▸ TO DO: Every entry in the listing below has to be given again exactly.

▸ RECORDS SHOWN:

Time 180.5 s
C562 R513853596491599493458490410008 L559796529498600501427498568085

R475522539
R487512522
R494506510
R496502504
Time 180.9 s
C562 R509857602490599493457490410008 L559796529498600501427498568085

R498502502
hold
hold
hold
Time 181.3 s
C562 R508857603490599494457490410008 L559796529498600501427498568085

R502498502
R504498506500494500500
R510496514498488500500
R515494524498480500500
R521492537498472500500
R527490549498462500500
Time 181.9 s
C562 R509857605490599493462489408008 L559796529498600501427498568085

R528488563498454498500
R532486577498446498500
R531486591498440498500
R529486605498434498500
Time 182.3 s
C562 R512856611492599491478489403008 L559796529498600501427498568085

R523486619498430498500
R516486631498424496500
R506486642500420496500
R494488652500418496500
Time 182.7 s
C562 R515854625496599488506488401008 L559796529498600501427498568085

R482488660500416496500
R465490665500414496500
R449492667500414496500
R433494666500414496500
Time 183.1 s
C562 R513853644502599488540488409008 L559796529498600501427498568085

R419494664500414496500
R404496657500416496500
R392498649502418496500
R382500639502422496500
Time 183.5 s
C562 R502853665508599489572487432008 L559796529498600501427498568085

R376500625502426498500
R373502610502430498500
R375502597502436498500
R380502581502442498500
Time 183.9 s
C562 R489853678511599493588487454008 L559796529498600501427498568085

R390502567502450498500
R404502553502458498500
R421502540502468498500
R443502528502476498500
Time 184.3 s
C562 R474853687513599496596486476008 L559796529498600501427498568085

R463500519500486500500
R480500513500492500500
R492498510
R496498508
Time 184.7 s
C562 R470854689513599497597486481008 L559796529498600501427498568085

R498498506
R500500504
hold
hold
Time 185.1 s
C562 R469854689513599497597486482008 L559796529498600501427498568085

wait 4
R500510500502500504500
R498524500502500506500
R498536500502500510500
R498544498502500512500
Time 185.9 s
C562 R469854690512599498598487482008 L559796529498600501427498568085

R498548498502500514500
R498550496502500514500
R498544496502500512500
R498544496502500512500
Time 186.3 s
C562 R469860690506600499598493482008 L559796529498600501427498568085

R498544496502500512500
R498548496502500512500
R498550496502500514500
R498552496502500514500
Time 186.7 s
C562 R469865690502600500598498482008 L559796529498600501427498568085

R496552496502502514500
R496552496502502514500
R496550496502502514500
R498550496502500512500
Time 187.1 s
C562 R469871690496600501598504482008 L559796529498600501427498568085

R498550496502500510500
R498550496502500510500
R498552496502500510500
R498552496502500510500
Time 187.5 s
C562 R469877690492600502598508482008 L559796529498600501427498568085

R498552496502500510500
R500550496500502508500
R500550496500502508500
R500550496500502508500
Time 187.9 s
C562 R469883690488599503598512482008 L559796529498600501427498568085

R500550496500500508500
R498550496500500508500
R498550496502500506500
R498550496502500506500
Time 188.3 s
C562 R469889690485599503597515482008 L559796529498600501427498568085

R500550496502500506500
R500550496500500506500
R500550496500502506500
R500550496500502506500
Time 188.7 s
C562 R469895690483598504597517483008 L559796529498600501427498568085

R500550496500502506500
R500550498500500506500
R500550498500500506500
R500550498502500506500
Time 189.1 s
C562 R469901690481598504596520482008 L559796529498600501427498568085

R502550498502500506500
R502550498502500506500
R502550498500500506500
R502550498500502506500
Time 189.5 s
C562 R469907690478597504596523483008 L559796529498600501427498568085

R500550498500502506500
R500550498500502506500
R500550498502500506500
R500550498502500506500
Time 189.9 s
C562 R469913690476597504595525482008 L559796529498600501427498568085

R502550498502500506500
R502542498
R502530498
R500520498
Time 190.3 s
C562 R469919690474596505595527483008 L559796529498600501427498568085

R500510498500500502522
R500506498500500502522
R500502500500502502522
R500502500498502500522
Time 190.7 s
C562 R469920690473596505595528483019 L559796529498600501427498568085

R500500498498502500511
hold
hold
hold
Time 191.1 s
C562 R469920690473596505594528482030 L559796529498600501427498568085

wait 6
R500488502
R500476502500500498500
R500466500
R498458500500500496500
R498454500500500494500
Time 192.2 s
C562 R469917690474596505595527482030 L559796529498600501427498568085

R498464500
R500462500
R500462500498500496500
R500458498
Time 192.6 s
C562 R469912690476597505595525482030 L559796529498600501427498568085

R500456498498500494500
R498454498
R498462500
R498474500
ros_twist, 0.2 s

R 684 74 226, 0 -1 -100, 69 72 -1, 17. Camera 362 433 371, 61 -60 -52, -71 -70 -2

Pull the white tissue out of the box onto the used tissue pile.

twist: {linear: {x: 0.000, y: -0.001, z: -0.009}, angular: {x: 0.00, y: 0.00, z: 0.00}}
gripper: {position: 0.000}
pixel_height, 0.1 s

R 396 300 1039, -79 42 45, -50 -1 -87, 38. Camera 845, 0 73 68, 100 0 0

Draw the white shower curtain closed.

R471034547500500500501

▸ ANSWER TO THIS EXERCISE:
Time 180.5 s
C562 R513853596491599493458490410008 L559796529498600501427498568085

R475522539
R487512522
R494506510
R496502504
Time 180.9 s
C562 R509857602490599493457490410008 L559796529498600501427498568085

R498502502
hold
hold
hold
Time 181.3 s
C562 R508857603490599494457490410008 L559796529498600501427498568085

R502498502
R504498506500494500500
R510496514498488500500
R515494524498480500500
R521492537498472500500
R527490549498462500500
Time 181.9 s
C562 R509857605490599493462489408008 L559796529498600501427498568085

R528488563498454498500
R532486577498446498500
R531486591498440498500
R529486605498434498500
Time 182.3 s
C562 R512856611492599491478489403008 L559796529498600501427498568085

R523486619498430498500
R516486631498424496500
R506486642500420496500
R494488652500418496500
Time 182.7 s
C562 R515854625496599488506488401008 L559796529498600501427498568085

R482488660500416496500
R465490665500414496500
R449492667500414496500
R433494666500414496500
Time 183.1 s
C562 R513853644502599488540488409008 L559796529498600501427498568085

R419494664500414496500
R404496657500416496500
R392498649502418496500
R382500639502422496500
Time 183.5 s
C562 R502853665508599489572487432008 L559796529498600501427498568085

R376500625502426498500
R373502610502430498500
R375502597502436498500
R380502581502442498500
Time 183.9 s
C562 R489853678511599493588487454008 L559796529498600501427498568085

R390502567502450498500
R404502553502458498500
R421502540502468498500
R443502528502476498500
Time 184.3 s
C562 R474853687513599496596486476008 L559796529498600501427498568085

R463500519500486500500
R480500513500492500500
R492498510
R496498508
Time 184.7 s
C562 R470854689513599497597486481008 L559796529498600501427498568085

R498498506
R500500504
hold
hold
Time 185.1 s
C562 R469854689513599497597486482008 L559796529498600501427498568085

wait 4
R500510500502500504500
R498524500502500506500
R498536500502500510500
R498544498502500512500
Time 185.9 s
C562 R469854690512599498598487482008 L559796529498600501427498568085

R498548498502500514500
R498550496502500514500
R498544496502500512500
R498544496502500512500
Time 186.3 s
C562 R469860690506600499598493482008 L559796529498600501427498568085

R498544496502500512500
R498548496502500512500
R498550496502500514500
R498552496502500514500
Time 186.7 s
C562 R469865690502600500598498482008 L559796529498600501427498568085

R496552496502502514500
R496552496502502514500
R496550496502502514500
R498550496502500512500
Time 187.1 s
C562 R469871690496600501598504482008 L559796529498600501427498568085

R498550496502500510500
R498550496502500510500
R498552496502500510500
R498552496502500510500
Time 187.5 s
C562 R469877690492600502598508482008 L559796529498600501427498568085

R498552496502500510500
R500550496500502508500
R500550496500502508500
R500550496500502508500
Time 187.9 s
C562 R469883690488599503598512482008 L559796529498600501427498568085

R500550496500500508500
R498550496500500508500
R498550496502500506500
R498550496502500506500
Time 188.3 s
C562 R469889690485599503597515482008 L559796529498600501427498568085

R500550496502500506500
R500550496500500506500
R500550496500502506500
R500550496500502506500
Time 188.7 s
C562 R469895690483598504597517483008 L559796529498600501427498568085

R500550496500502506500
R500550498500500506500
R500550498500500506500
R500550498502500506500
Time 189.1 s
C562 R469901690481598504596520482008 L559796529498600501427498568085

R502550498502500506500
R502550498502500506500
R502550498500500506500
R502550498500502506500
Time 189.5 s
C562 R469907690478597504596523483008 L559796529498600501427498568085

R500550498500502506500
R500550498500502506500
R500550498502500506500
R500550498502500506500
Time 189.9 s
C562 R469913690476597504595525482008 L559796529498600501427498568085

R502550498502500506500
R502542498
R502530498
R500520498
Time 190.3 s
C562 R469919690474596505595527483008 L559796529498600501427498568085

R500510498500500502522
R500506498500500502522
R500502500500502502522
R500502500498502500522
Time 190.7 s
C562 R469920690473596505595528483019 L559796529498600501427498568085

R500500498498502500511
hold
hold
hold
Time 191.1 s
C562 R469920690473596505594528482030 L559796529498600501427498568085

wait 6
R500488502
R500476502500500498500
R500466500
R498458500500500496500
R498454500500500494500
Time 192.2 s
C562 R469917690474596505595527482030 L559796529498600501427498568085

R498464500
R500462500
R500462500498500496500
R500458498
Time 192.6 s
C562 R469912690476597505595525482030 L559796529498600501427498568085

R500456498498500494500
R498454498
R498462500
R498474500
ros_twist, 0.2 s

R 684 74 226, 0 -1 -100, 69 72 -1, 17. Camera 362 433 371, 61 -60 -52, -71 -70 -2

Pull the white tissue out of the box onto the used tissue pile.

twist: {linear: {x: 0.000, y: -0.001, z: -0.009}, angular: {x: 0.00, y: 0.00, z: 0.00}}
gripper: {position: 0.000}
pixel_height, 0.1 s

R 396 300 1039, -79 42 45, -50 -1 -87, 38. Camera 845, 0 73 68, 100 0 0

Draw the white shower curtain closed.

R471034547500500500501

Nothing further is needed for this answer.